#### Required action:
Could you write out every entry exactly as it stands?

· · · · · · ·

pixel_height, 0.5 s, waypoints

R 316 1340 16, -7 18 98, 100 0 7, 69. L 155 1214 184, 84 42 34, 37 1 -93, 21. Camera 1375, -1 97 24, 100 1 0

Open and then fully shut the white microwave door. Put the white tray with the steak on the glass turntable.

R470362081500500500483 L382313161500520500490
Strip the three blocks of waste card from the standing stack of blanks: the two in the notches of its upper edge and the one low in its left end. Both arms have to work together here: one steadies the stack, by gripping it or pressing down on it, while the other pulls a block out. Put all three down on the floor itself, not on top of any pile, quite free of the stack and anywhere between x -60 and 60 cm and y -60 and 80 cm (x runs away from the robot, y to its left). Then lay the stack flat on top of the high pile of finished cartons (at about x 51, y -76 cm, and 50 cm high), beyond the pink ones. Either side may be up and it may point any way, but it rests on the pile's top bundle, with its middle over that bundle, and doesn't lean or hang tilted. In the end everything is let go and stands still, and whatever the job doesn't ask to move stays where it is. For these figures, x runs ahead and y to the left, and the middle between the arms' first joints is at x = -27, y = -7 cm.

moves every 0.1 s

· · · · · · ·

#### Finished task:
pixel_height, 0.5 s, waypoints

R 316 1340 16, -7 18 98, 100 0 7, 69. L 155 1214 184, 84 42 34, 37 1 -93, 21. Camera 1375, -1 97 24, 100 1 0

Open and then fully shut the white microwave door. Put the white tray with the steak on the glass turntable.

R470362081500500500483 L382313161500520500490
Strip the three blocks of waste card from the standing stack of blanks: the two in the notches of its upper edge and the one low in its left end. Both arms have to work together here: one steadies the stack, by gripping it or pressing down on it, while the other pulls a block out. Put all three down on the floor itself, not on top of any pile, quite free of the stack and anywhere between x -60 and 60 cm and y -60 and 80 cm (x runs away from the robot, y to its left). Then lay the stack flat on top of the high pile of finished cartons (at about x 51, y -76 cm, and 50 cm high), beyond the pink ones. Either side may be up and it may point any way, but it rests on the pile's top bundle, with its middle over that bundle, and doesn't lean or hang tilted. In the end everything is let go and stands still, and whatever the job doesn't ask to move stays where it is. For these figures, x runs ahead and y to the left, and the middle between the arms' first joints is at x = -27, y = -7 cm.

moves every 0.1 s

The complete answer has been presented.